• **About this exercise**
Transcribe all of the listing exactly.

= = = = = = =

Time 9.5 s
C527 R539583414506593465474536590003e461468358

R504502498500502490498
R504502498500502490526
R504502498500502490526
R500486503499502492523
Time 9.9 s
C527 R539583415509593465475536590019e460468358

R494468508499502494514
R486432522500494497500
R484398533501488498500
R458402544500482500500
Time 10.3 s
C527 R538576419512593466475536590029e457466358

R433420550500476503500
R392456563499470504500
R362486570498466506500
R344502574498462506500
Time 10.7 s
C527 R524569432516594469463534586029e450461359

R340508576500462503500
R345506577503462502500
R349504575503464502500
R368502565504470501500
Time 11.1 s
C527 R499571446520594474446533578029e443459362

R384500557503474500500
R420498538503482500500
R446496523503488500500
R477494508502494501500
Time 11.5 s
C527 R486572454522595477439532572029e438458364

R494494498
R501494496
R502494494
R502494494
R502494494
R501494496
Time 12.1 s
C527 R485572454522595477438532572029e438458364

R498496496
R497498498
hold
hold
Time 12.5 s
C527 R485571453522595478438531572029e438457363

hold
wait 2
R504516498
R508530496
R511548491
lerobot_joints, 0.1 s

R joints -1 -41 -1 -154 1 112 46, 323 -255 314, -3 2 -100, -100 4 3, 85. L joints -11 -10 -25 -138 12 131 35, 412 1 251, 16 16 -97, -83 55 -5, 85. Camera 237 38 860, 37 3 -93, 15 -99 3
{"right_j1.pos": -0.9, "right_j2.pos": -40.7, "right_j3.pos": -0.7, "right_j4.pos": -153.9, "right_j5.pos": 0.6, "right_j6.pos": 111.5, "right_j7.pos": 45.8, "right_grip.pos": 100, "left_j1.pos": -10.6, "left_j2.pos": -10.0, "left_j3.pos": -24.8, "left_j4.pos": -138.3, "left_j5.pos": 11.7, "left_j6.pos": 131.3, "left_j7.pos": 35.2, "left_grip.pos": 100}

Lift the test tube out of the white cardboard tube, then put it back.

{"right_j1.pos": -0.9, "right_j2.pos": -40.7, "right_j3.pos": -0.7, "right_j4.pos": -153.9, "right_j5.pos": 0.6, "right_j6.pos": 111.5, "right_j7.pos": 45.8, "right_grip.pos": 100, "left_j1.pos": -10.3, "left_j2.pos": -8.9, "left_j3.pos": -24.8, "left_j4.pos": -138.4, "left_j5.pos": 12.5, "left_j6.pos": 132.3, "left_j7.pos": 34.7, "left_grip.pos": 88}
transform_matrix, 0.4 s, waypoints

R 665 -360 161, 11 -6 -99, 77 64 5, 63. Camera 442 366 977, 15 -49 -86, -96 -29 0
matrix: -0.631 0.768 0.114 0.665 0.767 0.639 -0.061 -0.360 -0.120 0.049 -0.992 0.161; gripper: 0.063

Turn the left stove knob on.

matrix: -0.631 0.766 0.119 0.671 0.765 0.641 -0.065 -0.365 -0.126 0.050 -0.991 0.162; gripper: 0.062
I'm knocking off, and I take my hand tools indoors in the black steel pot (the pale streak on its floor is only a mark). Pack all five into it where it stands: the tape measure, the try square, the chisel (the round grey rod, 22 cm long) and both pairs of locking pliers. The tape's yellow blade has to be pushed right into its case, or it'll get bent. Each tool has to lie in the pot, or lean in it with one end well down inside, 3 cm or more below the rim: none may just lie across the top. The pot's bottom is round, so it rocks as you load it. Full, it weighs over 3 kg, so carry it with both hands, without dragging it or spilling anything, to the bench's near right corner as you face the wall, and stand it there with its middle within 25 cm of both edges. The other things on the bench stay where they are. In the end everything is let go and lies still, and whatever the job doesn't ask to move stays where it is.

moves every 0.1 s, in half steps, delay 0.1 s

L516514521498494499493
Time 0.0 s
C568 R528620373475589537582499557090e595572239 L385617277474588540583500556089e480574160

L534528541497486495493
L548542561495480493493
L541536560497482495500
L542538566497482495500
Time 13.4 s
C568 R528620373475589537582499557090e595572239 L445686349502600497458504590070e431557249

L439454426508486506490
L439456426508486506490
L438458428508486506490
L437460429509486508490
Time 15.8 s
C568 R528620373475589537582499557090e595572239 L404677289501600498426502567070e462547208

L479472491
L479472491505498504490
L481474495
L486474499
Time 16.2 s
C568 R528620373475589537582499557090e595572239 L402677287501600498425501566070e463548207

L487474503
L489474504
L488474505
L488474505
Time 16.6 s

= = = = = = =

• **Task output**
Time 9.5 s
C527 R539583414506593465474536590003e461468358

R504502498500502490498
R504502498500502490526
R504502498500502490526
R500486503499502492523
Time 9.9 s
C527 R539583415509593465475536590019e460468358

R494468508499502494514
R486432522500494497500
R484398533501488498500
R458402544500482500500
Time 10.3 s
C527 R538576419512593466475536590029e457466358

R433420550500476503500
R392456563499470504500
R362486570498466506500
R344502574498462506500
Time 10.7 s
C527 R524569432516594469463534586029e450461359

R340508576500462503500
R345506577503462502500
R349504575503464502500
R368502565504470501500
Time 11.1 s
C527 R499571446520594474446533578029e443459362

R384500557503474500500
R420498538503482500500
R446496523503488500500
R477494508502494501500
Time 11.5 s
C527 R486572454522595477439532572029e438458364

R494494498
R501494496
R502494494
R502494494
R502494494
R501494496
Time 12.1 s
C527 R485572454522595477438532572029e438458364

R498496496
R497498498
hold
hold
Time 12.5 s
C527 R485571453522595478438531572029e438457363

hold
wait 2
R504516498
R508530496
R511548491
lerobot_joints, 0.1 s

R joints -1 -41 -1 -154 1 112 46, 323 -255 314, -3 2 -100, -100 4 3, 85. L joints -11 -10 -25 -138 12 131 35, 412 1 251, 16 16 -97, -83 55 -5, 85. Camera 237 38 860, 37 3 -93, 15 -99 3
{"right_j1.pos": -0.9, "right_j2.pos": -40.7, "right_j3.pos": -0.7, "right_j4.pos": -153.9, "right_j5.pos": 0.6, "right_j6.pos": 111.5, "right_j7.pos": 45.8, "right_grip.pos": 100, "left_j1.pos": -10.6, "left_j2.pos": -10.0, "left_j3.pos": -24.8, "left_j4.pos": -138.3, "left_j5.pos": 11.7, "left_j6.pos": 131.3, "left_j7.pos": 35.2, "left_grip.pos": 100}

Lift the test tube out of the white cardboard tube, then put it back.

{"right_j1.pos": -0.9, "right_j2.pos": -40.7, "right_j3.pos": -0.7, "right_j4.pos": -153.9, "right_j5.pos": 0.6, "right_j6.pos": 111.5, "right_j7.pos": 45.8, "right_grip.pos": 100, "left_j1.pos": -10.3, "left_j2.pos": -8.9, "left_j3.pos": -24.8, "left_j4.pos": -138.4, "left_j5.pos": 12.5, "left_j6.pos": 132.3, "left_j7.pos": 34.7, "left_grip.pos": 88}
transform_matrix, 0.4 s, waypoints

R 665 -360 161, 11 -6 -99, 77 64 5, 63. Camera 442 366 977, 15 -49 -86, -96 -29 0
matrix: -0.631 0.768 0.114 0.665 0.767 0.639 -0.061 -0.360 -0.120 0.049 -0.992 0.161; gripper: 0.063

Turn the left stove knob on.

matrix: -0.631 0.766 0.119 0.671 0.765 0.641 -0.065 -0.365 -0.126 0.050 -0.991 0.162; gripper: 0.062
I'm knocking off, and I take my hand tools indoors in the black steel pot (the pale streak on its floor is only a mark). Pack all five into it where it stands: the tape measure, the try square, the chisel (the round grey rod, 22 cm long) and both pairs of locking pliers. The tape's yellow blade has to be pushed right into its case, or it'll get bent. Each tool has to lie in the pot, or lean in it with one end well down inside, 3 cm or more below the rim: none may just lie across the top. The pot's bottom is round, so it rocks as you load it. Full, it weighs over 3 kg, so carry it with both hands, without dragging it or spilling anything, to the bench's near right corner as you face the wall, and stand it there with its middle within 25 cm of both edges. The other things on the bench stay where they are. In the end everything is let go and lies still, and whatever the job doesn't ask to move stays where it is.

moves every 0.1 s, in half steps, delay 0.1 s

L516514521498494499493
Time 0.0 s
C568 R528620373475589537582499557090e595572239 L385617277474588540583500556089e480574160

L534528541497486495493
L548542561495480493493
L541536560497482495500
L542538566497482495500
Time 13.4 s
C568 R528620373475589537582499557090e595572239 L445686349502600497458504590070e431557249

L439454426508486506490
L439456426508486506490
L438458428508486506490
L437460429509486508490
Time 15.8 s
C568 R528620373475589537582499557090e595572239 L404677289501600498426502567070e462547208

L479472491
L479472491505498504490
L481474495
L486474499
Time 16.2 s
C568 R528620373475589537582499557090e595572239 L402677287501600498425501566070e463548207

L487474503
L489474504
L488474505
L488474505
Time 16.6 s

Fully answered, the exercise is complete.